When data flows between tasks, UniFlow automatically serializes your Python objects for storage and deserializes them when the next task runs. This is powered by a flexible type system supporting 5 built-in codecs.

The 5 Built-In Codecs

Codec	Types Supported	Use Case	Example
Dataclass	`@dataclass` decorated classes	Lightweight structured data	Configuration objects, metrics
Pydantic	`BaseModel` subclasses	Validated structured data	API schemas, validated configs
Enum	`Enum` subclasses	Fixed set of options	Status values, modes
Type	Basic + container types	Everything else	int, str, list, dict, DataFrame
Bytes	Binary data	Images, pickles, custom	JPG files, serialized objects

1. Basic Types (Type Codec)

The most commonly used codec handles standard Python types automatically:

Primitive Types

from michelangelo.uniflow.core import task, workflow
from michelangelo.uniflow.plugins.ray import RayTask

@task(config=RayTask(head_cpu=1, head_memory="2Gi"))
def compute_metrics() -> float:
    """Returns a float - automatically serialized"""
    return 0.95

@task(config=RayTask(head_cpu=1, head_memory="2Gi"))
def process_threshold(threshold: float) -> bool:
    """Receives float - automatically deserialized"""
    return threshold > 0.9

@workflow()
def metrics_pipeline():
    score = compute_metrics()
    is_good = process_threshold(score)
    return is_good

Supported primitive types:

int - Integer numbers
float - Floating point numbers
str - Text strings
bool - True/False values
bytes - Raw binary data

Collections

@task(config=RayTask(...))
def get_config() -> dict:
    """Returns dictionary with configuration"""
    return {
        "learning_rate": 0.01,
        "batch_size": 32,
        "epochs": 10
    }

@task(config=RayTask(...))
def apply_config(config: dict) -> list:
    """Receives dictionary, returns list"""
    return [config["learning_rate"], config["batch_size"]]

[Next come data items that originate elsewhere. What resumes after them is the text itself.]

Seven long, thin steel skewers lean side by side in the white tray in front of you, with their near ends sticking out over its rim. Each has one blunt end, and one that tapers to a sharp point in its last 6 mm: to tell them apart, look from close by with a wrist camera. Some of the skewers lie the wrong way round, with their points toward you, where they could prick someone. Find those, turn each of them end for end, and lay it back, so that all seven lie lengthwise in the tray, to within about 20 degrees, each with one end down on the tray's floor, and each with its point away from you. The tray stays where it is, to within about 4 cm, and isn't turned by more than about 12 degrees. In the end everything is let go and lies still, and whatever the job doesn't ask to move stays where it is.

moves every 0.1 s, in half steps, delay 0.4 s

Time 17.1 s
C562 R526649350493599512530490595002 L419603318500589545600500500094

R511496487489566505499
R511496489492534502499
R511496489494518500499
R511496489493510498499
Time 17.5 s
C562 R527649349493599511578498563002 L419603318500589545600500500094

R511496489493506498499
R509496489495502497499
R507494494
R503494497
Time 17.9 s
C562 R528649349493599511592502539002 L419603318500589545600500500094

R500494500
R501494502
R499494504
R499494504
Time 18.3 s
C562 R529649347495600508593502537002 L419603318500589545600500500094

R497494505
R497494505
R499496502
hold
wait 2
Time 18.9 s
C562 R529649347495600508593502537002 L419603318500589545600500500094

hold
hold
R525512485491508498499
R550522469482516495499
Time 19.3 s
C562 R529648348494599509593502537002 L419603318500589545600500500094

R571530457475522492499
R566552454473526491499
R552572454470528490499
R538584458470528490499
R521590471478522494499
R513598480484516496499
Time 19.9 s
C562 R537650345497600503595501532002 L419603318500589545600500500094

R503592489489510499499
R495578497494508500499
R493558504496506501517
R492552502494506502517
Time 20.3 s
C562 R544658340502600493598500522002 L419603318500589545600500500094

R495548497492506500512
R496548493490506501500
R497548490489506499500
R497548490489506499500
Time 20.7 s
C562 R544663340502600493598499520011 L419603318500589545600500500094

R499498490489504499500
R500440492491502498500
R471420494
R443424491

@task(config=RayTask(...))
def process_list(values: list) -> tuple:
    """Receives list, returns tuple"""
    return tuple(v * 2 for v in values)

Supported collections:

list - Lists of items
dict - Dictionaries with string keys
tuple - Immutable sequences
set - Unique value collections

Data Science Types

import pandas as pd
import numpy as np

@task(config=RayTask(...))
def load_data() -> pd.DataFrame:
    """Returns Pandas DataFrame"""
    return pd.read_csv("data.csv")

@task(config=RayTask(...))
def numpy_processing(data: pd.DataFrame) -> np.ndarray:
    """Receives DataFrame, returns NumPy array"""
    return data.values

@task(config=RayTask(...))
def process_numpy(arr: np.ndarray) -> float:
    """Receives NumPy array, returns float"""
    return arr.mean()

Supported data science types:

pd.DataFrame - Pandas DataFrames
np.ndarray - NumPy arrays
pa.Table - PyArrow tables
ray.data.Dataset - Ray Datasets
pyspark.sql.DataFrame - Spark DataFrames

2. Dataclasses (Dataclass Codec)

Perfect for lightweight, structured data:

from dataclasses import dataclass
from michelangelo.uniflow.core import task, workflow
from michelangelo.uniflow.plugins.ray import RayTask

@dataclass
class ModelMetrics:
    """Simple data container with type hints"""
    accuracy: float
    precision: float
    recall: float
    f1_score: float

@task(config=RayTask(...))
def compute_metrics(predictions, ground_truth) -> ModelMetrics:
    """
    Computes metrics and returns dataclass instance
    UniFlow automatically serializes the entire object
    """
    from sklearn.metrics import accuracy_score, precision_score, recall_score, f1_score

    accuracy = accuracy_score(ground_truth, predictions)
    precision = precision_score(ground_truth, predictions)
    recall = recall_score(ground_truth, predictions)
    f1 = f1_score(ground_truth, predictions)

    return ModelMetrics(
        accuracy=accuracy,
        precision=precision,
        recall=recall,
        f1_score=f1
    )

@task(config=RayTask(...))
def log_metrics(metrics: ModelMetrics) -> bool:
    """
    Receives dataclass instance (automatically deserialized)
    Can access fields directly
    """
    print(f"Accuracy: {metrics.accuracy:.3f}")
    print(f"Precision: {metrics.precision:.3f}")
    print(f"Recall: {metrics.recall:.3f}")
    print(f"F1 Score: {metrics.f1_score:.3f}")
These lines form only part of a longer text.